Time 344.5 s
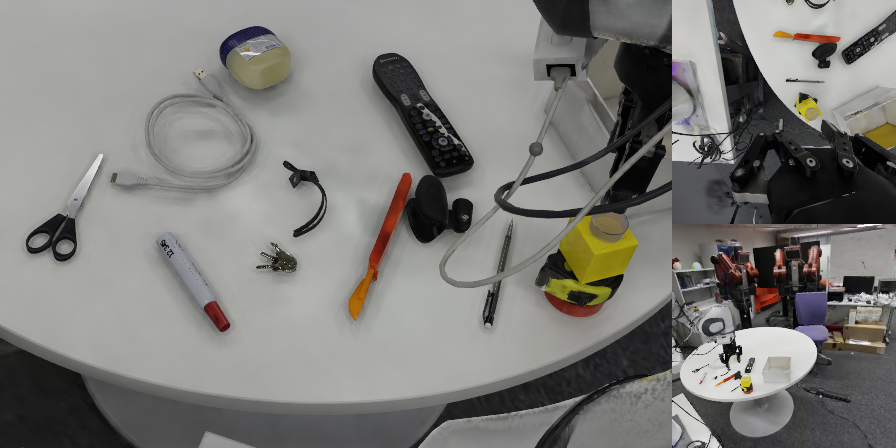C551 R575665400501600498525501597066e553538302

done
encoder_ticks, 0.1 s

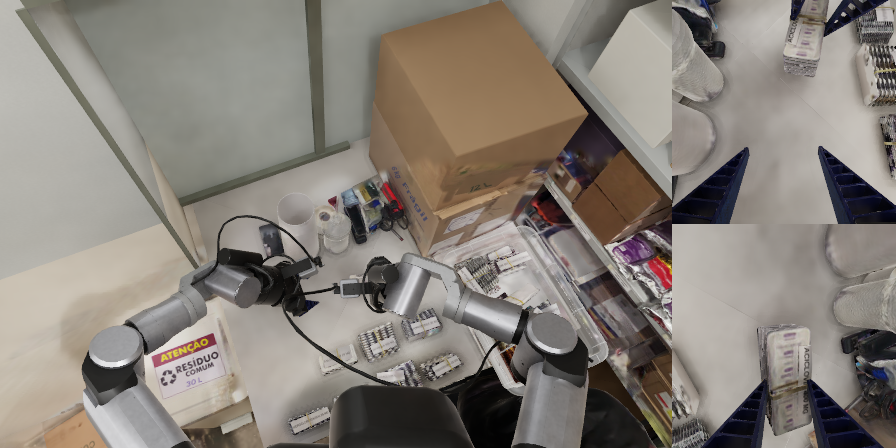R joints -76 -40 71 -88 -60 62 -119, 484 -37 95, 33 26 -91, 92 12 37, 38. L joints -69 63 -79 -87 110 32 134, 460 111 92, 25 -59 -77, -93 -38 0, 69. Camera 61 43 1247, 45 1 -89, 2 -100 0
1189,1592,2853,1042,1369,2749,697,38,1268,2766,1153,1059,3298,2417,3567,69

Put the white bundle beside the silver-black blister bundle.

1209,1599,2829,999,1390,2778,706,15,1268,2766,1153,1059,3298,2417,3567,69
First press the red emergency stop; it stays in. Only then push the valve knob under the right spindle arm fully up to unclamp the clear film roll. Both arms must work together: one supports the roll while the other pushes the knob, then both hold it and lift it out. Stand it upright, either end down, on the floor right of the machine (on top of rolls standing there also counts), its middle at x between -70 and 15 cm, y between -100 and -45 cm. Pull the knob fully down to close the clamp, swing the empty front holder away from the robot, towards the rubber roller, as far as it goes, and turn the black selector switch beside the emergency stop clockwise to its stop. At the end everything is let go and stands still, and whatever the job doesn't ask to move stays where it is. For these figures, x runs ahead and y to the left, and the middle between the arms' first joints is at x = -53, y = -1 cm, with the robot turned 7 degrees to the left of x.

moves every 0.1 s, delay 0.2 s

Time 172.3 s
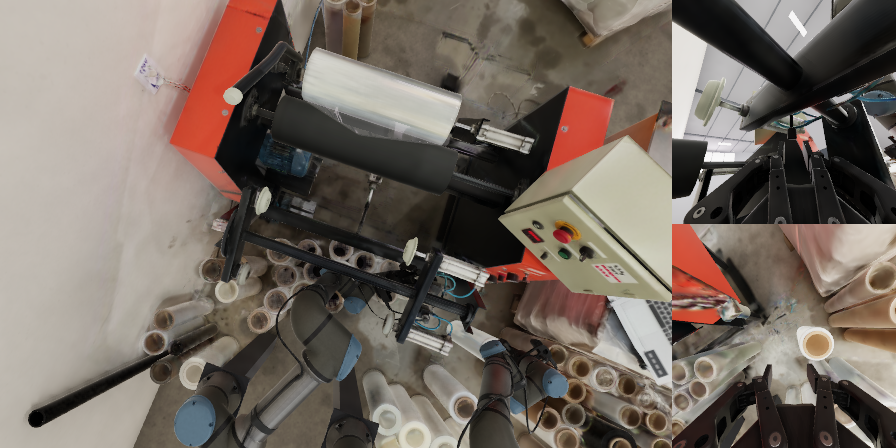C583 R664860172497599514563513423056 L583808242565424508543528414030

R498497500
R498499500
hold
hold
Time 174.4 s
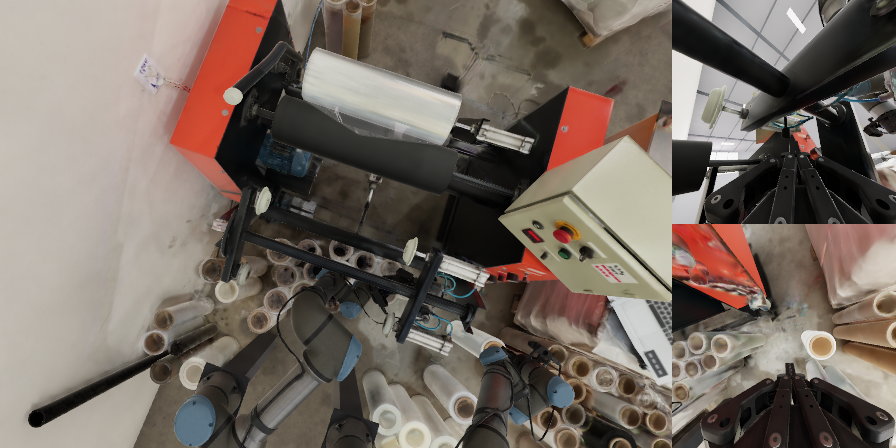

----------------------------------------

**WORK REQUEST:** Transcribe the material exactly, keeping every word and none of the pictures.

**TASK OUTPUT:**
Time 344.5 s
C551 R575665400501600498525501597066e553538302

done
encoder_ticks, 0.1 s

R joints -76 -40 71 -88 -60 62 -119, 484 -37 95, 33 26 -91, 92 12 37, 38. L joints -69 63 -79 -87 110 32 134, 460 111 92, 25 -59 -77, -93 -38 0, 69. Camera 61 43 1247, 45 1 -89, 2 -100 0
1189,1592,2853,1042,1369,2749,697,38,1268,2766,1153,1059,3298,2417,3567,69

Put the white bundle beside the silver-black blister bundle.

1209,1599,2829,999,1390,2778,706,15,1268,2766,1153,1059,3298,2417,3567,69
First press the red emergency stop; it stays in. Only then push the valve knob under the right spindle arm fully up to unclamp the clear film roll. Both arms must work together: one supports the roll while the other pushes the knob, then both hold it and lift it out. Stand it upright, either end down, on the floor right of the machine (on top of rolls standing there also counts), its middle at x between -70 and 15 cm, y between -100 and -45 cm. Pull the knob fully down to close the clamp, swing the empty front holder away from the robot, towards the rubber roller, as far as it goes, and turn the black selector switch beside the emergency stop clockwise to its stop. At the end everything is let go and stands still, and whatever the job doesn't ask to move stays where it is. For these figures, x runs ahead and y to the left, and the middle between the arms' first joints is at x = -53, y = -1 cm, with the robot turned 7 degrees to the left of x.

moves every 0.1 s, delay 0.2 s

Time 172.3 s
C583 R664860172497599514563513423056 L583808242565424508543528414030

R498497500
R498499500
hold
hold
Time 174.4 s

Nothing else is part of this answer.